Four years ago the government announced to a grateful
NHS a national IT programme that would become the world's largest
civil computer scheme.
But after a breathless start, delivery dates for key software
were missed, the full costs of implementation have always been
unclear, and experts are divided over whether the scheme is too
ambitious to ever work as originally planned.

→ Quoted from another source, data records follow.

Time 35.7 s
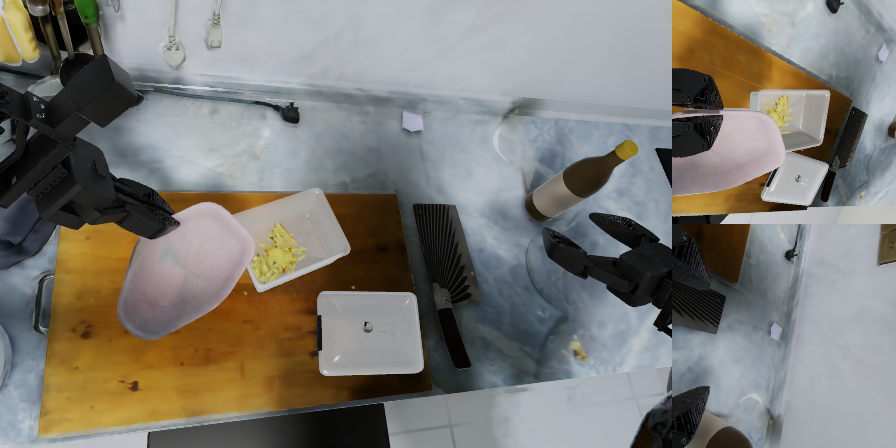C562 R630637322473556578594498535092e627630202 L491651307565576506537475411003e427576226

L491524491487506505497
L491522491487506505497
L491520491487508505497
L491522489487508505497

Now the IT community's leading academics have written an open
letter to parliament's Health Select Committee calling for an
independent audit of the national programme for IT. In doing so
they are echoing a campaign launched by Computer Weekly last year
for an independent audit.
Below we publish the letter in full, together with a list of its
signatories. On pages 16 and 18 we summarise our coverage of the
project so far and argue why an independent audit is needed
now.
The national programme for IT in the NHS: The Select
Committee may be aware of the concerns of health professionals,
technologists and professional organisations about the £6bn NHS
national programme for information technology (NPfIT):
- The NHS Confederation has said, "The IT changes being proposed
are individually technically feasible but they have not been
integrated, so as to provide comprehensive solutions, anywhere else
in the world."
- Two of NPfIT's largest suppliers have issued warnings about
profits in relation to their work and a third has been fined for
inadequate performance.
- The British Computer Society has expressed concern that NPfIT
may show a shortfall of billions of pounds.
- Various independent surveys show that support from healthcare
staff is not assured.
- There have been delays in the delivery of core software for
NPfIT.
Concrete, objective information about NPfIT's progress is not
available to external observers. Reliable sources within NPfIT have
raised concerns about the technology itself.
The National Audit Office report about NPfIT is delayed until
this summer, at the earliest; the report is not expected to address
major technical issues.
As computer scientists, engineers and informaticians, we
question the wisdom of continuing NPfIT without an independent
assessment of its basic technical viability. We suggest an
assessment should ask challenging questions and issue concrete
recommendations where appropriate, eg:
Does NPfIT have a comprehensive, robust:
- Technical architecture?
- Project plan?
- Detailed design?
Have these documents been reviewed by experts of calibre
appropriate to the scope of NPfIT?
Are the architecture and components of NPfIT likely to:
- Meet the current and future needs of stakeholders?
- Support the need for continuous (ie 24x7) healthcare IT support
and fully address patient safety and organisational continuity
issues?
- Conform to guidance from the information commissioner in
respect to patient confidentiality and the Data Protection
Act?
Have realistic assessments been carried out about the:
- Volumes of data and traffic that a fully functioning NPfIT will
have to support across the thousands of healthcare organisations in
England?
- Need for responsiveness, reliability, resilience and recovery
under routine and full system load?
We propose that the Health Select Committee help resolve
uncertainty about NPfIT by asking the government to commission an
independent technical assessment with all possible speed. The
assessment would cost a tiny proportion of the proposed minimum
£6bn spend on NPfIT and could save many times its cost.